It’s back again—Thanksgiving Week! For many of us—especially those of us in the cushy racket known as “education”—it’s scarcely a week at all, just two days of relaxed, stately learning before five straight days of loafing and turkey-filled indolence.
I’m kicking off the laziness early with a throwback post to last year’s Thanksgiving Week—a post entitled, appropriately, “Thanksgiving Week!” It’s a post that celebrates the insanely short week—and opines for it to become scarcely a workweek at all. I also delved into a discussion about slippery slopes—my favorite logical fallacy that often becomes true—and the necessity for a ten-year moratorium on immigration.
I’ll likely be doing more throwback posts this week as I indulge in some family time and gluttony, but I’ll keep trying to provide top-level italicized commentary for your amusement. Also, we’re just a few days away from 700 days—that’s 100 weeks!—of consecutive posts.

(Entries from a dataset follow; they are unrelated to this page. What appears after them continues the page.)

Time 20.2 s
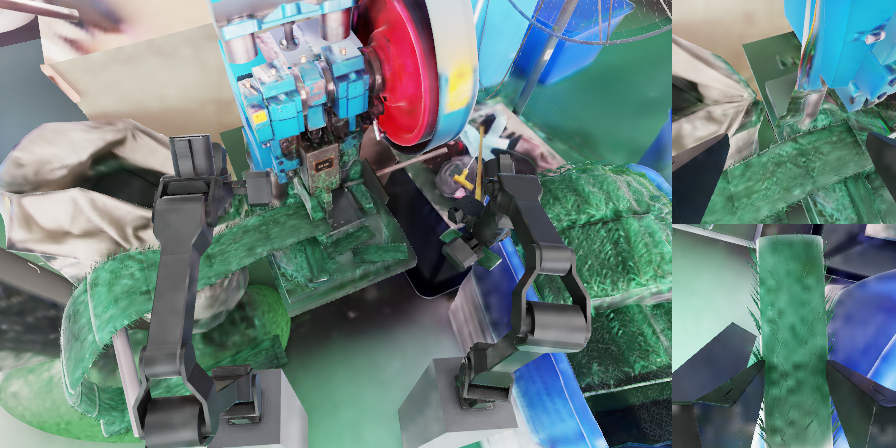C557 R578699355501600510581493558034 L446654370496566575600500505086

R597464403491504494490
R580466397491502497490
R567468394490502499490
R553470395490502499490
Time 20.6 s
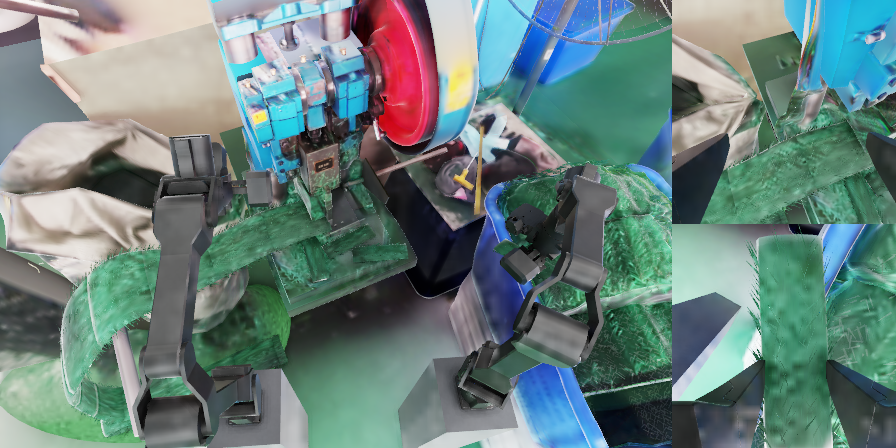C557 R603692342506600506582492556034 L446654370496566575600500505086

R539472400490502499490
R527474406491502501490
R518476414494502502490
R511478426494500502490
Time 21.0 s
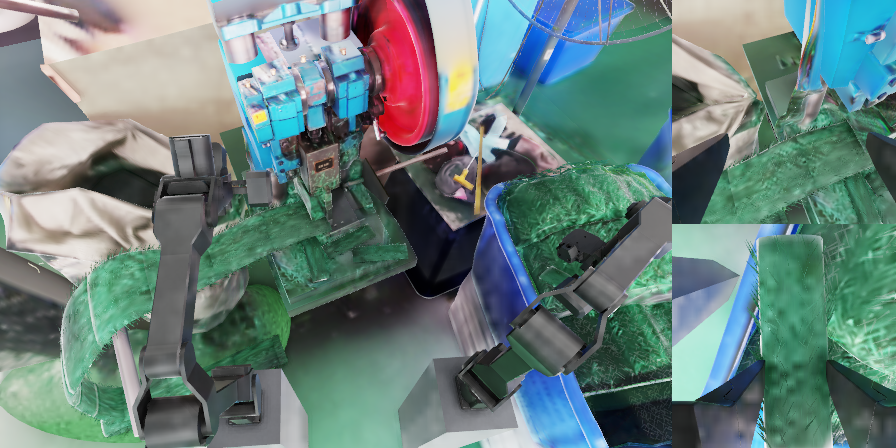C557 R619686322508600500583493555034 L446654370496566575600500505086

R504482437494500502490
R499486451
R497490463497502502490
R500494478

In all seriousness, there is much to be thankful for this year. Even in 2020, a number that has taken on a reputation only slightly less horrifying than the Mark of the Beast, there is much God has done for us. A promising vaccine for The Virus—produced in what must be record time for a vaccine—is surely one such thing for which we should give thanks.
Turn to God in times of trouble, not just when things are going well. Easy to type, hard to live. We’d be all better off, though, if we made the effort to adopt gratitude as our default position.